Microsoft Digital Employee Experience (MDEE) is building an integrated security controls strategy for Internet of Things (IoT) devices that interact with corporate data or that help ensure human life safety. The IoT consists of all the connected devices that can collect and process data. It represents a new and evolving landscape, in which technology is further integrated into our personal and work environments, driving productivity, efficiency, and convenience.

As technology continues to evolve, groups across Microsoft are using the IoT to automate monitoring, work tasks, and accessing information. The IoT provides efficiency and convenience at Microsoft campuses by automating conference room devices, monitoring datacenters, monitoring and controlling smart building systems, and interacting with HoloLens devices. Other segments at Microsoft, including manufacturing, sales, and retail, use solutions that are built on IoT devices. Many employees regularly use the IoT outside of work for home appliances and smart vehicles.
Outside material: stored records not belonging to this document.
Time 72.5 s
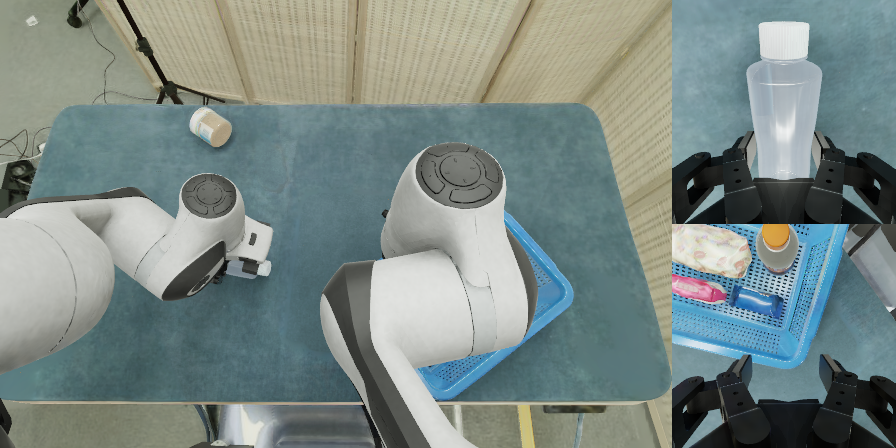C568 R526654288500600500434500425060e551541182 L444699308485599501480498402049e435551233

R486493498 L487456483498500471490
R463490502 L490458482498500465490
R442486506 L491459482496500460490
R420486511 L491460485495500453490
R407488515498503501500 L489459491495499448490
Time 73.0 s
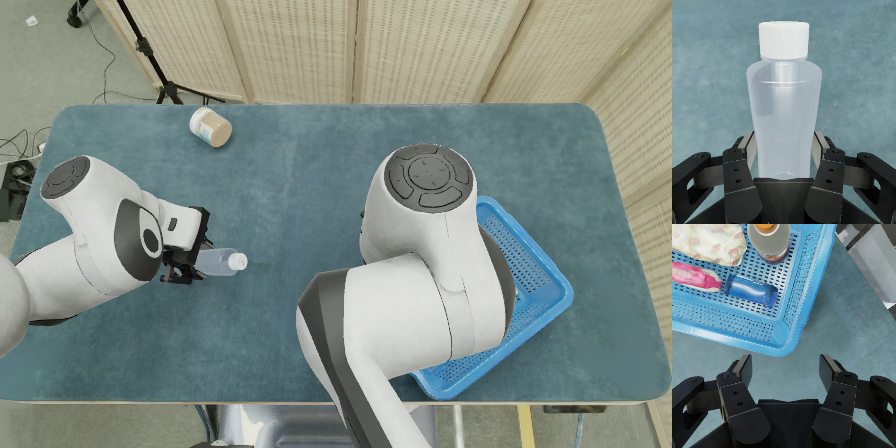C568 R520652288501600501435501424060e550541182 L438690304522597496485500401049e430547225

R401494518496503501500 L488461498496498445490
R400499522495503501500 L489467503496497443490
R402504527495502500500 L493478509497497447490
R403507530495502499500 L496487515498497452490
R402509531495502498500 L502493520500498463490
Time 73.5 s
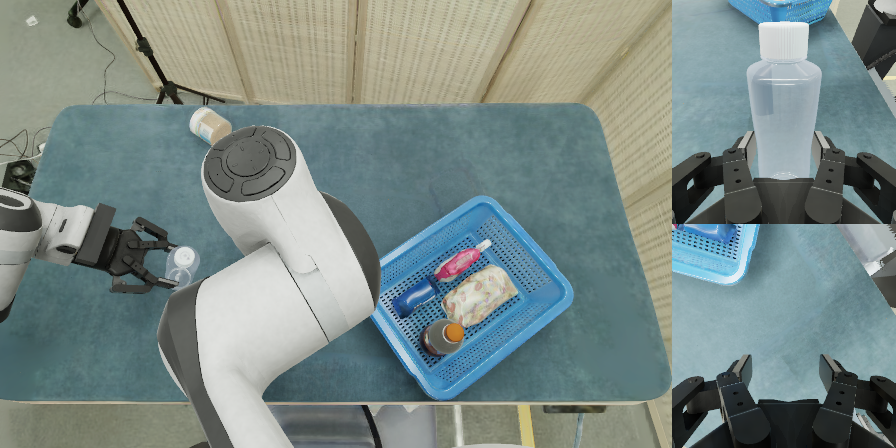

Our cloud-only future has new rules, including anything that can be connected, will be connected. We are designing security controls and practices to address the sheer number of devices and security paradigm shifts that come with moving our business assets to the intelligent cloud, using the intelligent edge and its millions of IoT devices.

Business challenge

Things are moving fast; the IoT industry is growing and evolving. There are thousands of different devices and manufacturers, which causes some industry-wide concerns about whether IoT devices can be managed securely and reliably. Our traditional methods for securing devices and data were based on the assumptions that devices can be monitored, information can be encrypted, and the flow of data could be monitored by human oversight. IoT devices often have no intelligence of their own and constantly collect and process small amounts of data, which makes them difficult to monitor.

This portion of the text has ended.